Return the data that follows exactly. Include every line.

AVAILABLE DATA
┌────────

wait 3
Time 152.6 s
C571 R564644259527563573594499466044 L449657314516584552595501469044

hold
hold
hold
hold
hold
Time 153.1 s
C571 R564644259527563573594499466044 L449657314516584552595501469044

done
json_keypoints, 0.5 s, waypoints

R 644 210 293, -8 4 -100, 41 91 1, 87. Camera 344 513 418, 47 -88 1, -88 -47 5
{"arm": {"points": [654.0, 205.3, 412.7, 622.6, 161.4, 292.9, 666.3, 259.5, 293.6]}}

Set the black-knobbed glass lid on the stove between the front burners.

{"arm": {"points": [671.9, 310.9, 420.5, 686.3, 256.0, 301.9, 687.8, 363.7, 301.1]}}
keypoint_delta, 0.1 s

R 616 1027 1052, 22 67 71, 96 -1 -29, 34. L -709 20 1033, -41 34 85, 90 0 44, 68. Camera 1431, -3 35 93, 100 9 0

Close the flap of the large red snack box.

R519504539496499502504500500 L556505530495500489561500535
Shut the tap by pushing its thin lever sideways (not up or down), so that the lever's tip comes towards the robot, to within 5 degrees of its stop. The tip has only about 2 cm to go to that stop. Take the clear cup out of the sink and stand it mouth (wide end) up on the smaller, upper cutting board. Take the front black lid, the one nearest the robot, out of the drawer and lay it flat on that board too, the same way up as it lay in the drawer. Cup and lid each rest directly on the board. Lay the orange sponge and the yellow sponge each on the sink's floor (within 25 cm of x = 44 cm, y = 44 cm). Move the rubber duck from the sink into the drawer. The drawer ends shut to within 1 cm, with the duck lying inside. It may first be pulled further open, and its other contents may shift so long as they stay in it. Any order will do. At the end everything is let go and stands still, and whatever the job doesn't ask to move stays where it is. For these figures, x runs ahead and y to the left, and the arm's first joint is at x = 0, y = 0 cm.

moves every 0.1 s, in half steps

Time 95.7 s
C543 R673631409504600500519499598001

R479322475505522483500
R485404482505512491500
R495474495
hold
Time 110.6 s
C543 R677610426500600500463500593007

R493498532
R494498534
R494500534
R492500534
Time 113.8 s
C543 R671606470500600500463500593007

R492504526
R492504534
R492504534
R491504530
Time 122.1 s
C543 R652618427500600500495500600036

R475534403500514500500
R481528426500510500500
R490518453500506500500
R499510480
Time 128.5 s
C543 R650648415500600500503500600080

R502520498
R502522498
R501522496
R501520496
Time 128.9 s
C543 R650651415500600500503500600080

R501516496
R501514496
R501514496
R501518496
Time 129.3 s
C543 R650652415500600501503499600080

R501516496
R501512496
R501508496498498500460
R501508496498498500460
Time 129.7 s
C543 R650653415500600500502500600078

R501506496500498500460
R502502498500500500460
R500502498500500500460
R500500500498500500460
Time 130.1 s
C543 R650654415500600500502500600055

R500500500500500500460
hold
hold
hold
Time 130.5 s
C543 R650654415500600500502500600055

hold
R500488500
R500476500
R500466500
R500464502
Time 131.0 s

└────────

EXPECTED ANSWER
wait 3
Time 152.6 s
C571 R564644259527563573594499466044 L449657314516584552595501469044

hold
hold
hold
hold
hold
Time 153.1 s
C571 R564644259527563573594499466044 L449657314516584552595501469044

done
json_keypoints, 0.5 s, waypoints

R 644 210 293, -8 4 -100, 41 91 1, 87. Camera 344 513 418, 47 -88 1, -88 -47 5
{"arm": {"points": [654.0, 205.3, 412.7, 622.6, 161.4, 292.9, 666.3, 259.5, 293.6]}}

Set the black-knobbed glass lid on the stove between the front burners.

{"arm": {"points": [671.9, 310.9, 420.5, 686.3, 256.0, 301.9, 687.8, 363.7, 301.1]}}
keypoint_delta, 0.1 s

R 616 1027 1052, 22 67 71, 96 -1 -29, 34. L -709 20 1033, -41 34 85, 90 0 44, 68. Camera 1431, -3 35 93, 100 9 0

Close the flap of the large red snack box.

R519504539496499502504500500 L556505530495500489561500535
Shut the tap by pushing its thin lever sideways (not up or down), so that the lever's tip comes towards the robot, to within 5 degrees of its stop. The tip has only about 2 cm to go to that stop. Take the clear cup out of the sink and stand it mouth (wide end) up on the smaller, upper cutting board. Take the front black lid, the one nearest the robot, out of the drawer and lay it flat on that board too, the same way up as it lay in the drawer. Cup and lid each rest directly on the board. Lay the orange sponge and the yellow sponge each on the sink's floor (within 25 cm of x = 44 cm, y = 44 cm). Move the rubber duck from the sink into the drawer. The drawer ends shut to within 1 cm, with the duck lying inside. It may first be pulled further open, and its other contents may shift so long as they stay in it. Any order will do. At the end everything is let go and stands still, and whatever the job doesn't ask to move stays where it is. For these figures, x runs ahead and y to the left, and the arm's first joint is at x = 0, y = 0 cm.

moves every 0.1 s, in half steps

Time 95.7 s
C543 R673631409504600500519499598001

R479322475505522483500
R485404482505512491500
R495474495
hold
Time 110.6 s
C543 R677610426500600500463500593007

R493498532
R494498534
R494500534
R492500534
Time 113.8 s
C543 R671606470500600500463500593007

R492504526
R492504534
R492504534
R491504530
Time 122.1 s
C543 R652618427500600500495500600036

R475534403500514500500
R481528426500510500500
R490518453500506500500
R499510480
Time 128.5 s
C543 R650648415500600500503500600080

R502520498
R502522498
R501522496
R501520496
Time 128.9 s
C543 R650651415500600500503500600080

R501516496
R501514496
R501514496
R501518496
Time 129.3 s
C543 R650652415500600501503499600080

R501516496
R501512496
R501508496498498500460
R501508496498498500460
Time 129.7 s
C543 R650653415500600500502500600078

R501506496500498500460
R502502498500500500460
R500502498500500500460
R500500500498500500460
Time 130.1 s
C543 R650654415500600500502500600055

R500500500500500500460
hold
hold
hold
Time 130.5 s
C543 R650654415500600500502500600055

hold
R500488500
R500476500
R500466500
R500464502
Time 131.0 s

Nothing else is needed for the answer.